With yells of triumph the Bahima dashed in pursuit. But the sun was now peeping, large and red, over a distant ridge, and by its light Tom saw a fresh and well-ordered body of men advancing to the support of the fugitives. Divining that this was the Arab reserve, he ordered his drummer to beat the recall, at the very instant when the enemy, even at the risk of killing their own men, opened fire. The command was timely, for the Bahima, unaccustomed to the fire of muskets, already showed signs of trepidation. His drum was answered by the chief's, and the two bands retreated to their several gates, followed by the hostile force, their return being covered by a hot discharge of missiles from the stockade. After some hesitation, the enemy drew off to reconsider their plan of attack, pursued by a loud chorus of derisive yells.

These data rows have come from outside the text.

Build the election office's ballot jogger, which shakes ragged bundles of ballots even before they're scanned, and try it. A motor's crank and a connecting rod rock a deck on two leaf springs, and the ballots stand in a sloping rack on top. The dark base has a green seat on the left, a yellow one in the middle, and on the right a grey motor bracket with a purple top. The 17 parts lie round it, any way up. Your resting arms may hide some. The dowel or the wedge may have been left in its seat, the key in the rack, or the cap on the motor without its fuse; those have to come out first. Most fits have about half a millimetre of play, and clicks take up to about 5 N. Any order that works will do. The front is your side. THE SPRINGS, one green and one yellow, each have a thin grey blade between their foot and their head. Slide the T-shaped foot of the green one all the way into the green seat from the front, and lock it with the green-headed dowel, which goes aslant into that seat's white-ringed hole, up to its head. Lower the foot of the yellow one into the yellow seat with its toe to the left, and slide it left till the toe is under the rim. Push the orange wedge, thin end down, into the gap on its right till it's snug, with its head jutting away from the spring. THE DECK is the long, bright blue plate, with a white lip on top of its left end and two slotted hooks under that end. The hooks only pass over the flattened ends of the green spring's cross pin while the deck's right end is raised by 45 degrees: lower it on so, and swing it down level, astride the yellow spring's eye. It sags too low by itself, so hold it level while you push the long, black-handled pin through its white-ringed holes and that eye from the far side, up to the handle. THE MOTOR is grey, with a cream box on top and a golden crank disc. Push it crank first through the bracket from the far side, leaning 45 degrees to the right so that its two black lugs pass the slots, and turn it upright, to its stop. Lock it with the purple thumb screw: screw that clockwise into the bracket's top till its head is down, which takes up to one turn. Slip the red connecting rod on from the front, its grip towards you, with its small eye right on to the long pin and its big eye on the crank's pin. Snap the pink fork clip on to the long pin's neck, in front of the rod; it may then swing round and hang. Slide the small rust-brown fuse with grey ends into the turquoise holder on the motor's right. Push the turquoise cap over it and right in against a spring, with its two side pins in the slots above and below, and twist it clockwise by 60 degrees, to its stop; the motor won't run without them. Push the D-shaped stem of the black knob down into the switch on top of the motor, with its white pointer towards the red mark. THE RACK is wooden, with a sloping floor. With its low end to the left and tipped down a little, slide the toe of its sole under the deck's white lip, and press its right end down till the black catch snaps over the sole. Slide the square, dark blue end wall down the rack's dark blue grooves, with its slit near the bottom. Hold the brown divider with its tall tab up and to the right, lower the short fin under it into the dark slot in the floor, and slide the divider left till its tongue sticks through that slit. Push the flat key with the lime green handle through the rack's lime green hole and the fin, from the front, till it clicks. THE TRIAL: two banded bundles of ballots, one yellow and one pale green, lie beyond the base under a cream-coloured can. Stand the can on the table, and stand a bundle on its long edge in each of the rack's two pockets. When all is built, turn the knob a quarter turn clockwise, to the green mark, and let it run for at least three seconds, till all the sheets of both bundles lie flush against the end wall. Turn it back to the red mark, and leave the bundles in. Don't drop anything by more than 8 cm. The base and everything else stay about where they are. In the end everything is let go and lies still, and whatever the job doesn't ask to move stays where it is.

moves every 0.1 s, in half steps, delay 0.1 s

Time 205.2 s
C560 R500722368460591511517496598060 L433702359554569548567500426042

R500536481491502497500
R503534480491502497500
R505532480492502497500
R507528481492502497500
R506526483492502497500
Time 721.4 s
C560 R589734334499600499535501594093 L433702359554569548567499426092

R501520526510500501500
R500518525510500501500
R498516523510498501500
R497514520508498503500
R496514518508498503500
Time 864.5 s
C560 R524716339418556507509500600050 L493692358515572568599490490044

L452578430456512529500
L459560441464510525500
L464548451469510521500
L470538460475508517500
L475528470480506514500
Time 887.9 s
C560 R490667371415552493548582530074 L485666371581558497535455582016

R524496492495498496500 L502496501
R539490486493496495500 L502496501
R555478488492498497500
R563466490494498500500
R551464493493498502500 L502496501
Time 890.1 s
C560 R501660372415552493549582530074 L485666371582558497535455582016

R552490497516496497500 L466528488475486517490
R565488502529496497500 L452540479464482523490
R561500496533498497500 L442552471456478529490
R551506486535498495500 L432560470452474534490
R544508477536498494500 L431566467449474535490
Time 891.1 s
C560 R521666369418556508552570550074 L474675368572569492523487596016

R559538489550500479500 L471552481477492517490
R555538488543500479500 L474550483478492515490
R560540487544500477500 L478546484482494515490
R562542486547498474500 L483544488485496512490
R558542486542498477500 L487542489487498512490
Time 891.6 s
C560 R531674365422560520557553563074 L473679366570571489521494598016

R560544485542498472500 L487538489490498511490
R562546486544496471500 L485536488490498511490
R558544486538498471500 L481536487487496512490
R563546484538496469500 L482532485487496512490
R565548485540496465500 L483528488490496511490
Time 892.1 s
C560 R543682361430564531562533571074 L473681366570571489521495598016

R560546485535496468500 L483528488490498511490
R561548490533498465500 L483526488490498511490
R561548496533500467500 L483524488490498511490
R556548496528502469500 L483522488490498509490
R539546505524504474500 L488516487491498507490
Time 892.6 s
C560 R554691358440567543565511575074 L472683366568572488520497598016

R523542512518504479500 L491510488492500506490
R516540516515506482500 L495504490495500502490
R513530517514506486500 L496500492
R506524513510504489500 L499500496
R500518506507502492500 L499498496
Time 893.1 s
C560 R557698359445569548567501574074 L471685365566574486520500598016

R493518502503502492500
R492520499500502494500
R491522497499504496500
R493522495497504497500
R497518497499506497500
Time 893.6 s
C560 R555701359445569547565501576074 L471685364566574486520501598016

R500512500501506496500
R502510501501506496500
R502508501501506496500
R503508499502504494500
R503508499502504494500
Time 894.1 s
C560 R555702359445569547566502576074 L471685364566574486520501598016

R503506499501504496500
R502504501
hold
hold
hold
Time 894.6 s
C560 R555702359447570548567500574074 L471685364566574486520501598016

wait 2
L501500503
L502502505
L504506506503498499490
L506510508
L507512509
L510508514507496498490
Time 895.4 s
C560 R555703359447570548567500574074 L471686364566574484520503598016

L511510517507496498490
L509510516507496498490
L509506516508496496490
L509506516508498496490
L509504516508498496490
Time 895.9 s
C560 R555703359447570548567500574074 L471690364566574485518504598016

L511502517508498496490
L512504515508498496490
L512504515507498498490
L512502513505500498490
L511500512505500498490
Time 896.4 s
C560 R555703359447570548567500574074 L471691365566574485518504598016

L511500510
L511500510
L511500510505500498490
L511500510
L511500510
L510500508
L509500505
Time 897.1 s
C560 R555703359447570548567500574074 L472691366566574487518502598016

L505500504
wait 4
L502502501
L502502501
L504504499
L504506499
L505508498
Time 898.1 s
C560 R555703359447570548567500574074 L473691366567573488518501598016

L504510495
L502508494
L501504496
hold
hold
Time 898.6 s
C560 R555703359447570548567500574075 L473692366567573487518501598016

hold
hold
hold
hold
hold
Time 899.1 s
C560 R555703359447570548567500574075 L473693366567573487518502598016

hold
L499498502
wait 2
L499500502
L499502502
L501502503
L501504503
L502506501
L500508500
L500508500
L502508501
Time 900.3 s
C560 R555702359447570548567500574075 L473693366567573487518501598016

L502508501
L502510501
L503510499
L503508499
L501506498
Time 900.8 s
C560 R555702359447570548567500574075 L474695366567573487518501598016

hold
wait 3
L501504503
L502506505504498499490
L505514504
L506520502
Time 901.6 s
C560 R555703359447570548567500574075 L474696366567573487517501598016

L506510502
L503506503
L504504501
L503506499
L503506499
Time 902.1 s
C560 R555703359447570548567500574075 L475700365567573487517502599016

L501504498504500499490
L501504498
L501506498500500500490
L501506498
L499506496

Tom had not the heart to check the self congratulation of the people, who celebrated their victory with song and dance. Victorious, certainly, had they been, but Tom, cool in the midst of the excitement, had carefully scanned the opposing forces to estimate their strength, and he saw that Barega's warriors were greatly outnumbered. They were no more than six hundred fighting men all told, while the enemy, as nearly as he could tell, consisted of at least three times that number, some ninety of them being Arabs, and the rest Manyema. The success of the Bahima was evidently due solely to the surprise and confusion of the enemy, for, even with the advantage of the stockade, they could scarcely hope to outmatch a force so much larger, armed, moreover, as two hundred and fifty of them were, with muskets and rifles. The Bahima losses so far had been few; two men had been killed and five wounded, of whom two died later. Of the enemy, six Arabs and about thirty Manyema had been left upon the field, and others, doubtless, lay drowned at the bottom of the ditch. It was with some anxiety that Tom awaited the dawn of the next day. He passed a sleepless night, framing many conjectures as to the enemy's further operations, and thinking out plans for their discomfiture. But morning broke in silence; Tom wondered whether spear and shield were to remain idle. Looking over the stockade about ten o'clock, he saw a movement amid a clump of trees about half a mile up the slope to the south-west, and, carrying his eye downwards to the north-west, he observed similar evidences of activity in the thicker woods in that direction also. Before he had quite realized what this might portend, a large body of the enemy emerged from each clump, many of the men carrying what appeared to be a kind of trellis-work. Their object flashed instantly into Tom's mind; they were going to bridge the trench. Drums beat, and Bahima and Bairo rushed to the points threatened; but the enemy halted just out of range of their arrows, and, under cover of a phalanx of native shields, prepared to rush their extemporized bridge across the ditch.